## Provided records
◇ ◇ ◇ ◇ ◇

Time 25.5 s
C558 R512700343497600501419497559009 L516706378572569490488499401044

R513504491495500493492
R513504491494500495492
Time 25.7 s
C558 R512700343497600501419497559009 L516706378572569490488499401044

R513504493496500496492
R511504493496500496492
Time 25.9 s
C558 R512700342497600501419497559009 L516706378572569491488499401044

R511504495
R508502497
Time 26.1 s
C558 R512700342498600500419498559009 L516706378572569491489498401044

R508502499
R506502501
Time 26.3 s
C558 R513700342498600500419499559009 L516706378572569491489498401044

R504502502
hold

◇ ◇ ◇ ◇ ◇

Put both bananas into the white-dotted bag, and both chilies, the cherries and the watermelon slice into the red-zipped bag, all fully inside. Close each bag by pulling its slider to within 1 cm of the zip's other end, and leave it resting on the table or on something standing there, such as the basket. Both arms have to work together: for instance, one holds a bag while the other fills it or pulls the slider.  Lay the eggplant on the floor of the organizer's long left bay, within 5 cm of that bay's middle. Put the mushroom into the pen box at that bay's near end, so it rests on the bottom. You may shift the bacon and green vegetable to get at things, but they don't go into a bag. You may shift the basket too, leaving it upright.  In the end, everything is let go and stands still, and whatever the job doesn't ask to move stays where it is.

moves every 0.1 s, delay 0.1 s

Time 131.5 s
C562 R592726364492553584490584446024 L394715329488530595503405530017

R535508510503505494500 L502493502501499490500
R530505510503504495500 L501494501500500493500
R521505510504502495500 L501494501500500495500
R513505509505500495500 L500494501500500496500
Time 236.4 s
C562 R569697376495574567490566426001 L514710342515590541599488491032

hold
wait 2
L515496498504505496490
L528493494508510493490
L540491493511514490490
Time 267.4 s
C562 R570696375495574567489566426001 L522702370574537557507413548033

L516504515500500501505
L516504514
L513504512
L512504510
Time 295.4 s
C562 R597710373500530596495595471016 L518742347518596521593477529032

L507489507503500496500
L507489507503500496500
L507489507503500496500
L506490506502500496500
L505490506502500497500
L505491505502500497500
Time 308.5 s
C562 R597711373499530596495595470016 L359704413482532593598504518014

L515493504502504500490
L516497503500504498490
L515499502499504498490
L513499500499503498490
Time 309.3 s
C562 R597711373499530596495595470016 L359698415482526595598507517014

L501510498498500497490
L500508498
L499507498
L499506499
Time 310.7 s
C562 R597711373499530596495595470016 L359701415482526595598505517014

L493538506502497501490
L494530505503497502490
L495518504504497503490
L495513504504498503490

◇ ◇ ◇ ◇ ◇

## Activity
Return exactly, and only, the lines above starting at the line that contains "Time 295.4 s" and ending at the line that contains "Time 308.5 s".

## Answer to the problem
Time 295.4 s
C562 R597710373500530596495595471016 L518742347518596521593477529032

L507489507503500496500
L507489507503500496500
L507489507503500496500
L506490506502500496500
L505490506502500497500
L505491505502500497500
Time 308.5 s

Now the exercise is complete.